Suppose an employee suffers an episode of depression which in her eyes is due to “stress at work” i.e. overwork and lack of resources. Unfortunately this is not uncommon. It is unlikely that the employer will be liable either under the common law or under disability discrimination law unless the employer was put on notice that disaster was imminent: Hatton v Sutherland [202] ICR 613.

But suppose further that many months later she comes back to work. At this point the employer is at legal risk: it knows that the employee’s mental health is at risk and so the common law duty of care obliges the employer to take reasonable step to prevent further injury. As a matter of employment law, the employee is probably disabled and the employer certainly knows that this is so. Accordingly the duty of reasonable adjustments requires any workplace practices which might disadvantage the disabled employee to be adjusted.

If the employer fails to carry out its duty of care/reasonable adjustments, the employee may break down again. If so, the employer will be held liable for failing to deal properly with the return to work.

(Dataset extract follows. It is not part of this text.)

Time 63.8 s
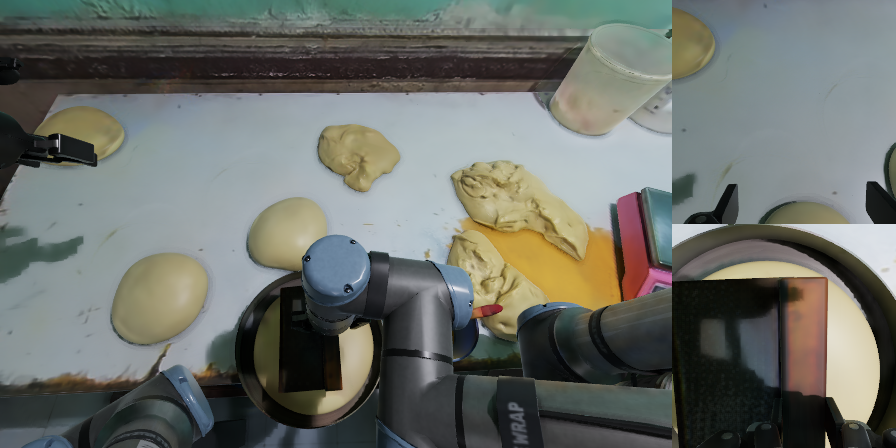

Now comes the question: suppose the employee’s loss of income over the next 5 years (to retirement) is £200,000.  What is the employer’s liability?

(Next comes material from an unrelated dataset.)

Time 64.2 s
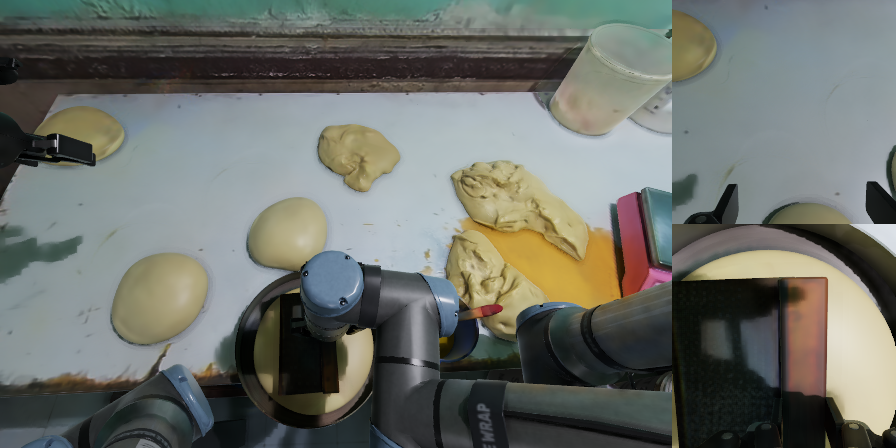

The legal problem is that the loss is arguably not caused solely by the employer’s failings with respect to the return to work. It is also caused by a pre-existing vulnerability arising from the first episode for which the employer is not liable. Does this mean that the full liability is to be reduced or “apportioned between the wrongful and non-wrongful causes of the loss”? The answer is important because it might reduce the compensation in our case from £200,000 to £100,000 or even less.

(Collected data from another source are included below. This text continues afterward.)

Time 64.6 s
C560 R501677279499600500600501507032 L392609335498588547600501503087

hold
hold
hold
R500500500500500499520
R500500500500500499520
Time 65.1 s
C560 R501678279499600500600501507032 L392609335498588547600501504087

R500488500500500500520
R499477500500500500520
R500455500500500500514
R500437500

Currently the answer is not clear: in Thaine v London School of Economics [2010] ICR 1422, the EAT held in favour of apportionment.  However, Dame Janet Smith, both in her capacity as a judge of the Court of Appeal (Dickens  v O2 PLC) and extra judicially (in the 2008 Munkman Lecture), argued for a negative answer on the grounds that the there is no rational method of separating out the different causes of the loss. There is also the argument that because the employee has a pre-existing vulnerability, the employer must take the employee as it finds her. Finally, it can be said that the whole point of the Duty to make reasonable adjustments is to accommodate those known to be vulnerable – so that it follows that responsibility for the consequences of breach cannot be avoid by pointing to that very vulnerability.

In the recent case of BAE v. Konczak [2014] the EAT held that it was open to an ET to find that there is no rational method of separating out the different causes of the loss i.e. that the loss was “indivisible”.

This does not seem satisfactory: whether compensation is to be reduced in this way is a question of principle which needs to be determined by the Court of Appeal.